In practice, most automated PDF generation pipelines follow one of two approaches:

  • HTML‑to‑PDF pipelines
    Fast to iterate, but often limited in pagination control, typographic precision, and long‑term archival guarantees (e.g. PDF/A).

  • Manual LaTeX workflows
    Capable of high‑quality typesetting, but historically difficult to integrate safely into automated, API‑driven systems.

simple-legal-doc takes a constraint‑driven approach. LuaLaTeX is treated as the authoritative rendering engine, while all document content is supplied as schema‑validated structured data via an HTTP API.

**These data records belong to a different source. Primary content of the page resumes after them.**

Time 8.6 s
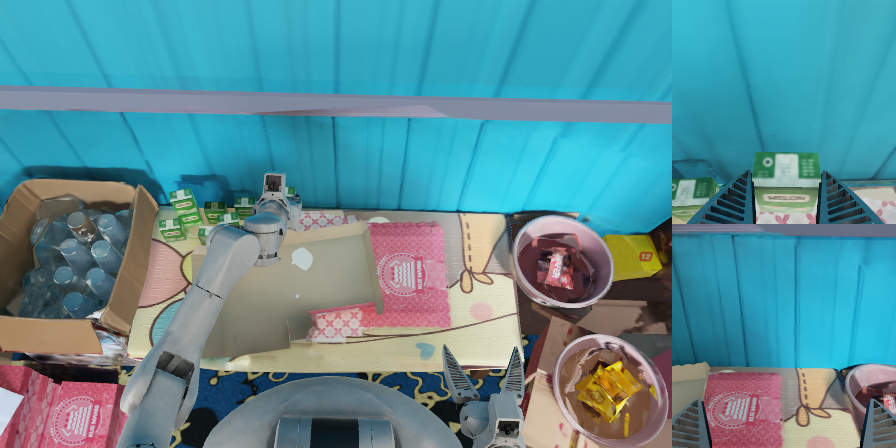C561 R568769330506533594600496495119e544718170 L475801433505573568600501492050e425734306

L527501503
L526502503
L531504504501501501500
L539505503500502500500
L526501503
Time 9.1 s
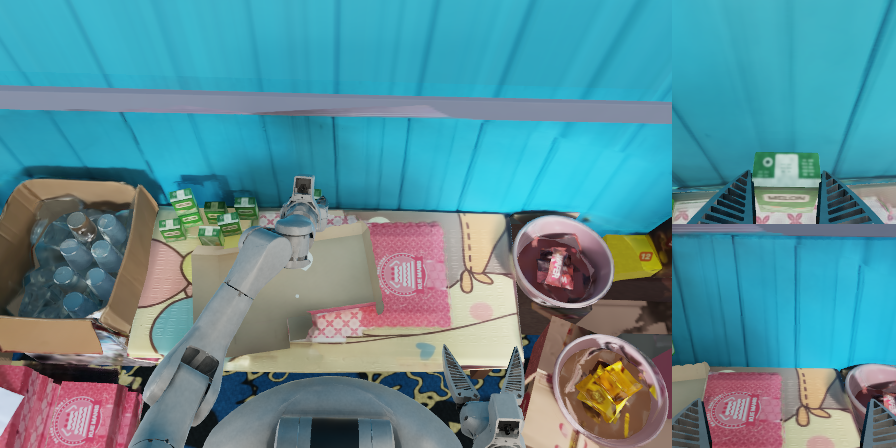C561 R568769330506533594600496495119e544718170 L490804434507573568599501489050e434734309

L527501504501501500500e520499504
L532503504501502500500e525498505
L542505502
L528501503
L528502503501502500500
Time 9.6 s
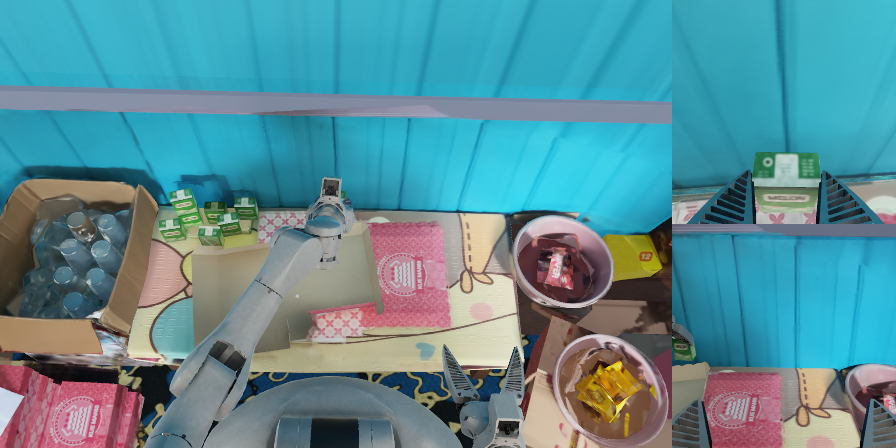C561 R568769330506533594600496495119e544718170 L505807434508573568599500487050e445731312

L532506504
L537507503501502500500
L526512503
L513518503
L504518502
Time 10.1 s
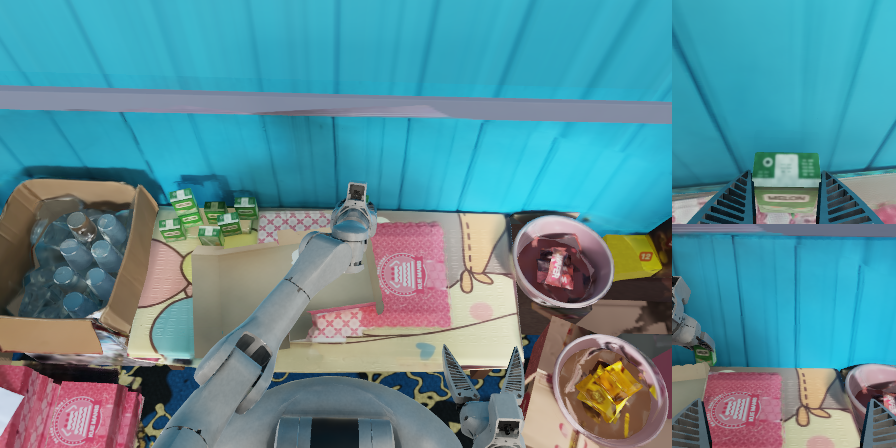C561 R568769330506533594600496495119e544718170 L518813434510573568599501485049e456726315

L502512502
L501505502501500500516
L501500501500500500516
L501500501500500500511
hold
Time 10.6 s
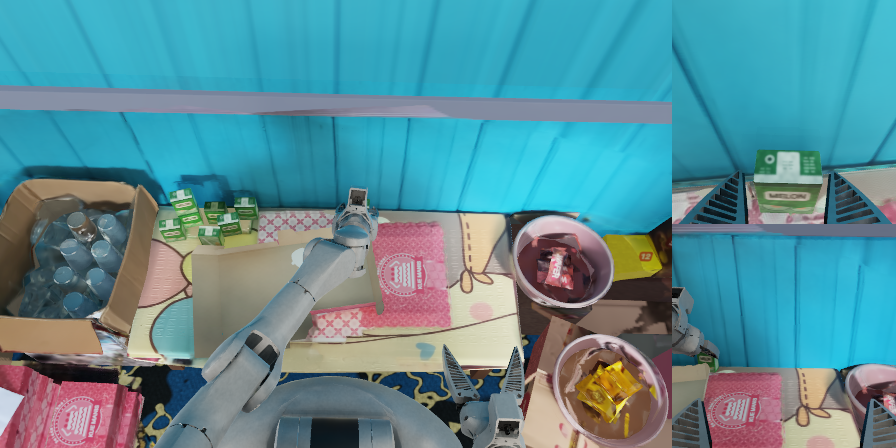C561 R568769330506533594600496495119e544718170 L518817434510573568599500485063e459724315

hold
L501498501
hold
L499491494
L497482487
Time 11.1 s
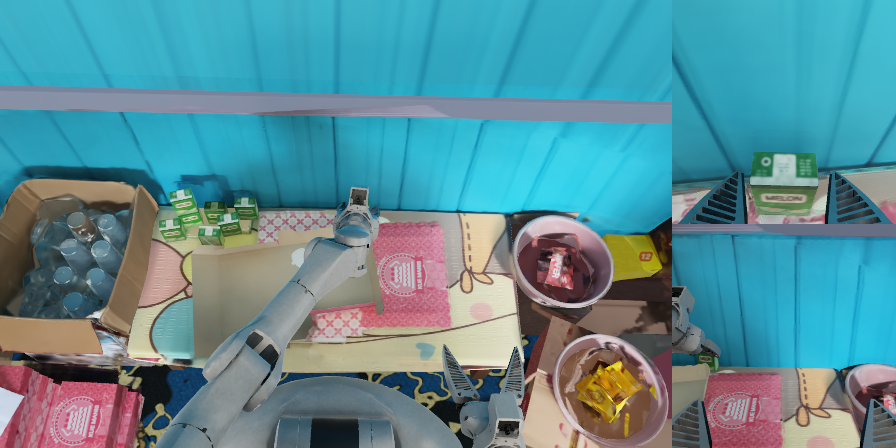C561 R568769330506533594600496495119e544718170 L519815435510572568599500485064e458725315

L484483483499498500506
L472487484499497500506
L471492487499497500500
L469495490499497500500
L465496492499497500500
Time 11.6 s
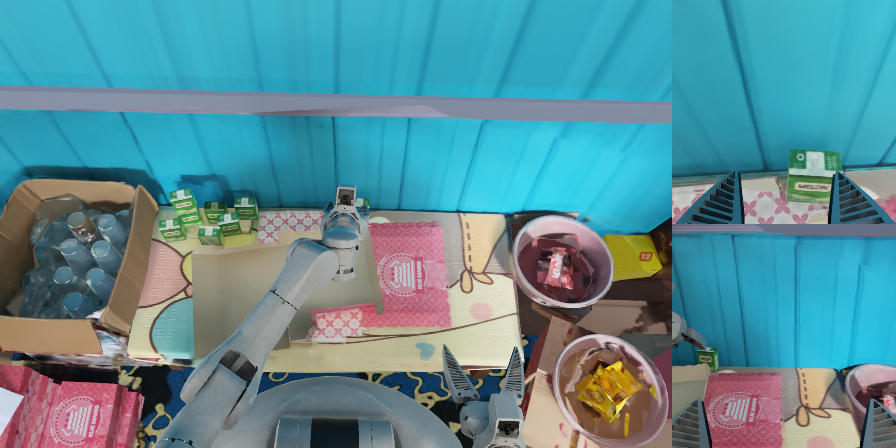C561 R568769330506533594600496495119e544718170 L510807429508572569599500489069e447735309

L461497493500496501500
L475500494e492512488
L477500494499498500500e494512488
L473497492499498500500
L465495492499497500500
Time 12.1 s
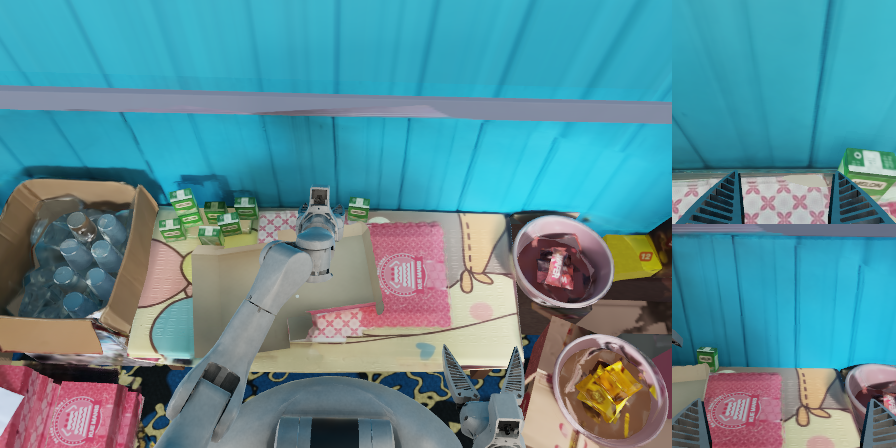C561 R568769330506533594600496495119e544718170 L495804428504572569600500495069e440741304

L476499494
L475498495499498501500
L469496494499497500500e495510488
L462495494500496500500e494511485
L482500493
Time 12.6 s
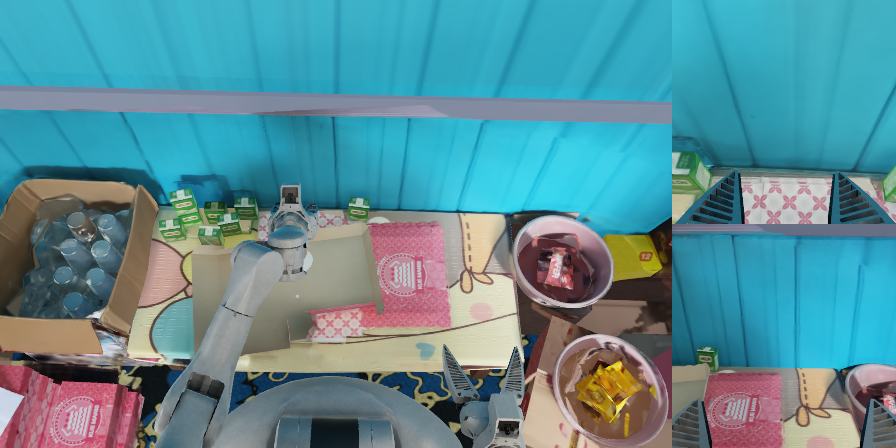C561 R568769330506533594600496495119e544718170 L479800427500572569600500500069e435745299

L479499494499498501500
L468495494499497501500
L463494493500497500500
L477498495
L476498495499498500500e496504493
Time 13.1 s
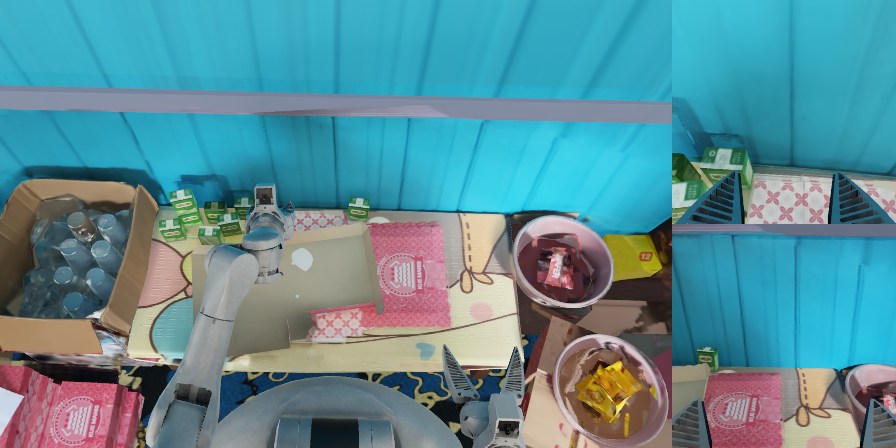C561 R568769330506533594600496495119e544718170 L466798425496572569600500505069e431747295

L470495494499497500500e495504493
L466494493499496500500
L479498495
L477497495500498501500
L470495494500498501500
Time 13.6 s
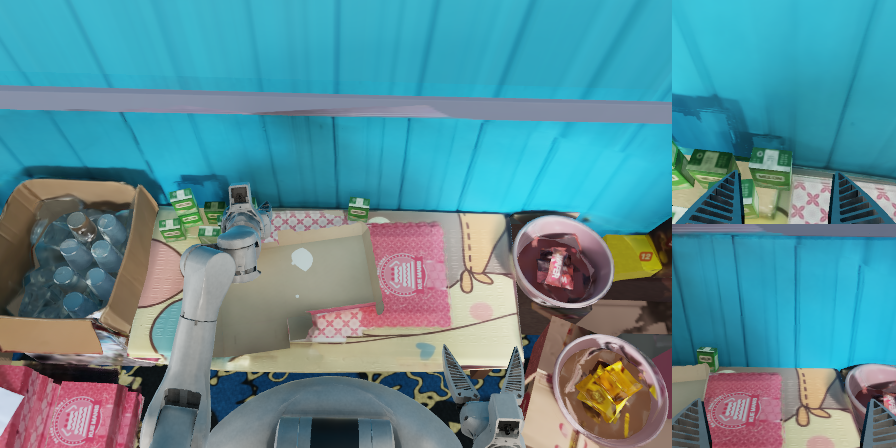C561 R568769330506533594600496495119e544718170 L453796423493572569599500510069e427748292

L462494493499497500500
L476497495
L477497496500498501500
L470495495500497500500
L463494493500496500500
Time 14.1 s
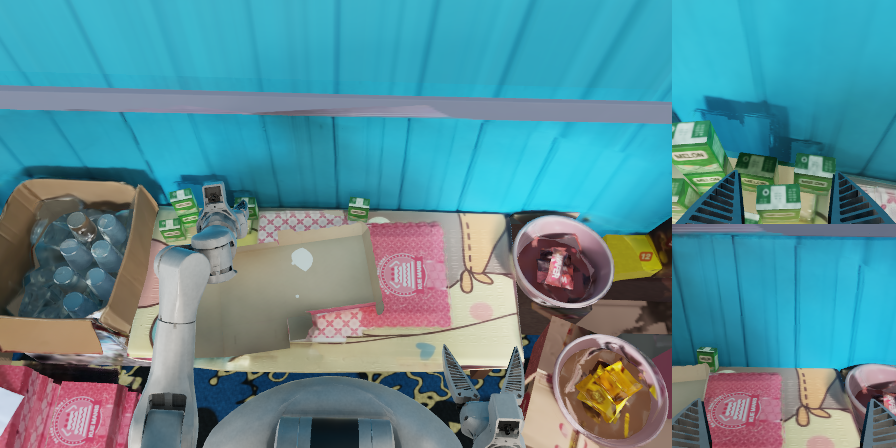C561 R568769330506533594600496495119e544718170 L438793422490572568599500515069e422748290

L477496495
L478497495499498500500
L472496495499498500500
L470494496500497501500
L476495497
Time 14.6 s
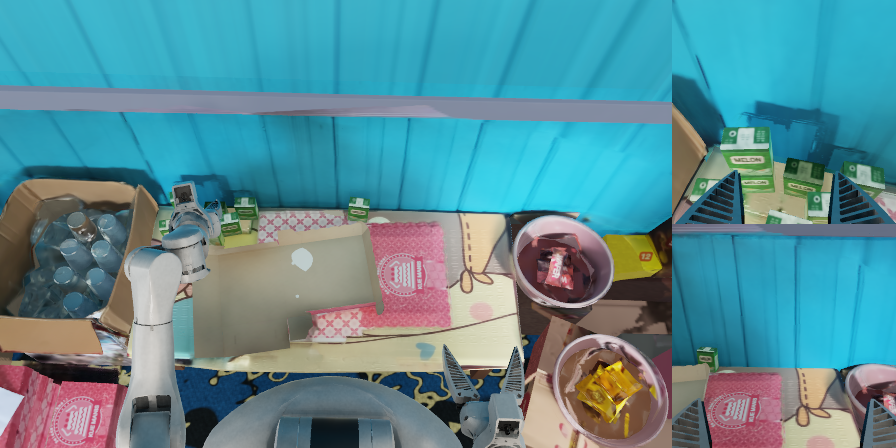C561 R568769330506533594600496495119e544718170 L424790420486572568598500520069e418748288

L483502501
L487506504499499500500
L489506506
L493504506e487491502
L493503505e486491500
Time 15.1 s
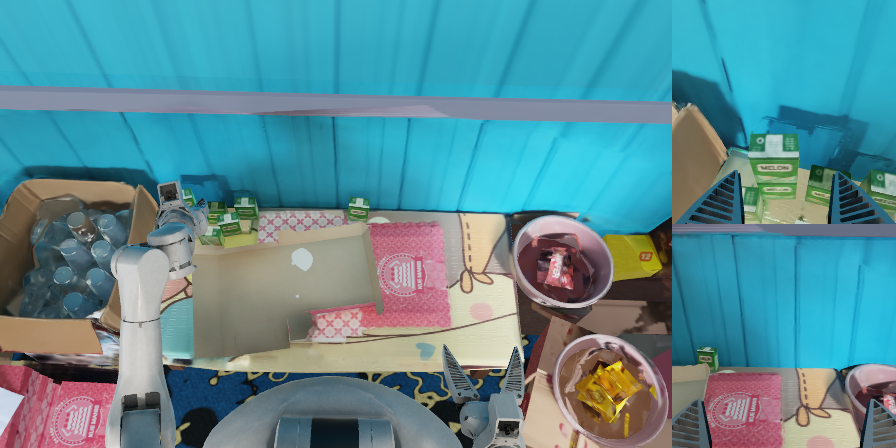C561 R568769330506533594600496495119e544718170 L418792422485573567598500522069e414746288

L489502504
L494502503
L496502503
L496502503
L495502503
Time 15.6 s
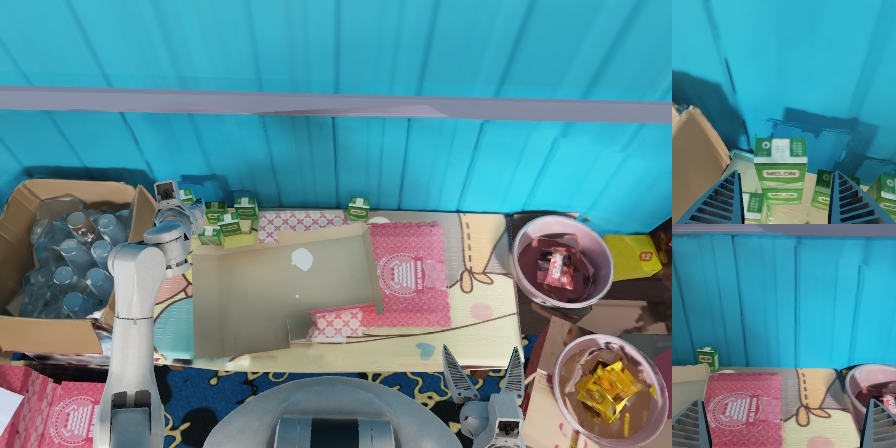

This allows LaTeX‑grade typography to be used in automated systems without exposing layout control, execution privileges, or template logic to callers.


Core System Properties

1. Structured Input, Deterministic Output

Document content is supplied as structured JSON payloads validated against explicit schemas.

Clients provide facts and document state, not layout or formatting instructions. Typography, layout, and emphasis are defined exclusively in LaTeX templates.

This results in:

  • Consistent rendering across executions
  • Reviewable and correctable inputs
  • Predictable behavior in automated systems

2. Canonicalization and Content Integrity

Before rendering, input payloads are:

  1. Validated
  2. Canonicalized using deterministic JSON serialization
  3. Hashed using SHA‑256

The resulting content hash establishes a verifiable relationship between the approved input and the rendered artifact.


3. Embedded Machine‑Readable Content (PDF/A‑3)

Canonical input payloads are embedded into the PDF as associated files using the PDF/A‑3 standard.

This enables:

  • Deterministic downstream extraction without OCR
  • Independent verification of document content
  • Long‑term archival with preserved machine‑readable data

4. Deterministic Rendering and Archival Normalization

Documents are rendered using LuaLaTeX under strict execution constraints and normalized to PDF/A‑3b for long‑term archival suitability.

This ensures stable typography, predictable pagination, and reproducible output across environments.


5. Cryptographic Sealing (Separated Responsibility)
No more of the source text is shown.